Let \((X_1,\ldots,X_n)\) be a random sample from \[\mathcal{F}=\{Exp(\lambda):\lambda\in \mathbb{R}^+\}.\] Is there a BUE of \(\lambda\)? For which parametric functions does a BUE exist?

Let \((X_1,\ldots,X_n)\) be a random sample from a mixture of the distributions \(Exp(1/\theta)\) and \(Gamma(2,1/\theta)\) with weights \(\frac{1}{\theta+1}\) and \(\frac{\theta}{\theta+1}\). Find the BUE of \[\psi(\theta)=\frac{(3+2\theta)(2+\theta)}{\theta+1}.\]

Uniform minimum variance unbiased estimators

An estimator \(T\) is said the uniform minimum variance unbiased estimator (UMVUE) of \(\psi(\theta)\) if \(T\in\mathcal{U}\left(\psi(\theta)\right)\) and \[Var[T\mid\theta]\leq Var[W\mid\theta],\;\forall W\in\mathcal{U}\left(\psi(\theta)\right),\;\forall\theta\in\Theta.\]

Rao-Blackwell’s theorem Let \(T\) be a sufficient statistic for \(\theta\), \(W\in\mathcal{U}\left(\psi(\theta)\right)\) and \(U=E[W\mid T]\).
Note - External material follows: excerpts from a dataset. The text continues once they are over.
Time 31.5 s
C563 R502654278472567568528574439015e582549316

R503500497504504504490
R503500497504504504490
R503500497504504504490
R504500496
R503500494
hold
Then,

\(E[U\mid\theta]=\psi(\theta)\);
\(Var[U\mid\theta]\leq Var[W\mid\theta],\;\forall\theta\in\Theta\).

Notes

The equality in 2. happens if and only if \(W\) is a function of \(T\);

If the UMVUE exists it must be a function of a sufficient statistic;
Rao-Blackwell’s theorem does not provide the UMVUE. However . . .
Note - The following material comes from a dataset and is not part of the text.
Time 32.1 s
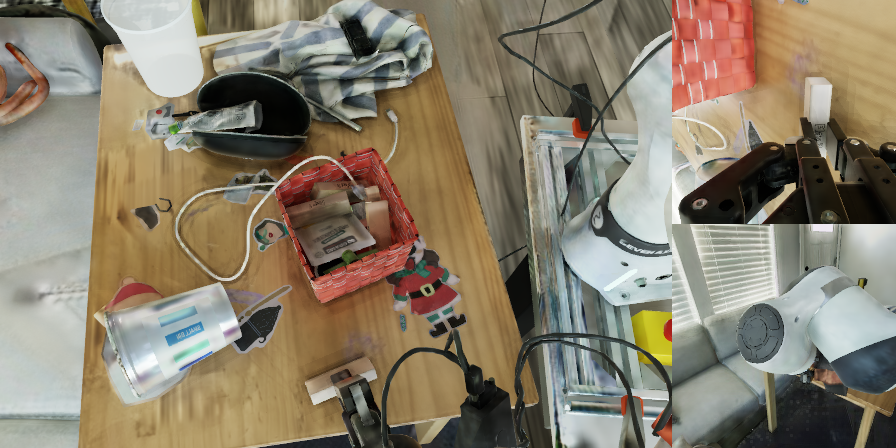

Lehmann-Scheffé’s theorem If a model admits a complete sufficient statistic \(T\) and there is an unbiased estimator for \(\psi(\theta)\), then there is an unique UMVUE for \(\psi(\theta)\) that is a function of \(T\).

So, we have two possible strategies to find the UMVUE:

Apply Rao-Blackwell’s theorem using an unbiased estimator and a complete sufficient statistic;
Directly find an unbiased function of a complete sufficient statistic.

Let \((X_1,\ldots,X_n)\) be a random sample from

\[\mathcal{F}=\{Ber(\theta):\theta\in ]0,1[\}.\]

Find the UMVUE of \(\theta^2\).

Let \((X_1,\ldots,X_n)\) be a random sample from \(\mathcal{F}=\{Exp(\lambda):\lambda\in \mathbb{R}^+\}\), with \(n>2\).

Let \(U\) be the UMVUE of \(\lambda\) and consider the class of estimators of \(\lambda\) defined by \(\frac{k}{n-1}U\), with \(k\in\mathbb{N}\). In this class, find the estimator with uniform minimum MSE. What does this say about the UMVU criterium?
Determine the UMVUE of \(\frac{1}{\lambda^2}\) and show that it is the asymptotical BUE.

Summary

For regular models: \[BUE\longrightarrow UMVUE \longrightarrow BLUE\]

For non-regular models: \[UMVUE \longrightarrow BLUE\]
Without a complete sufficient statistic it is usually difficult to find an UMVUE.

The restriction to unbiased estimators is still a limitation.

More recently, more attention has been given to a bias-variance trade-off, leading to the ideas of regularization and shrinkage estimators.

2.3 Methods of finding estimators

In simple situations, some ingenuity combined with the previous criteria can provide good estimators;
For more complex models we need more methodical ways of estimating parameters.

Method of moments

For a random sample \((X_1,\ldots,X_n)\) from \(\mathcal{F}=\{F(x\mid \theta):\theta=(\theta_1,\ldots,\theta_k)\}\), equate the first \(k\) (at least) sample moments to the corresponding population moments,

\[ M_r=\frac{\sum_{i=1}^n{X_i^r}}{n}=g_r(\theta) =E[X^r]=\mu_r,\;r=1,\ldots,k.\]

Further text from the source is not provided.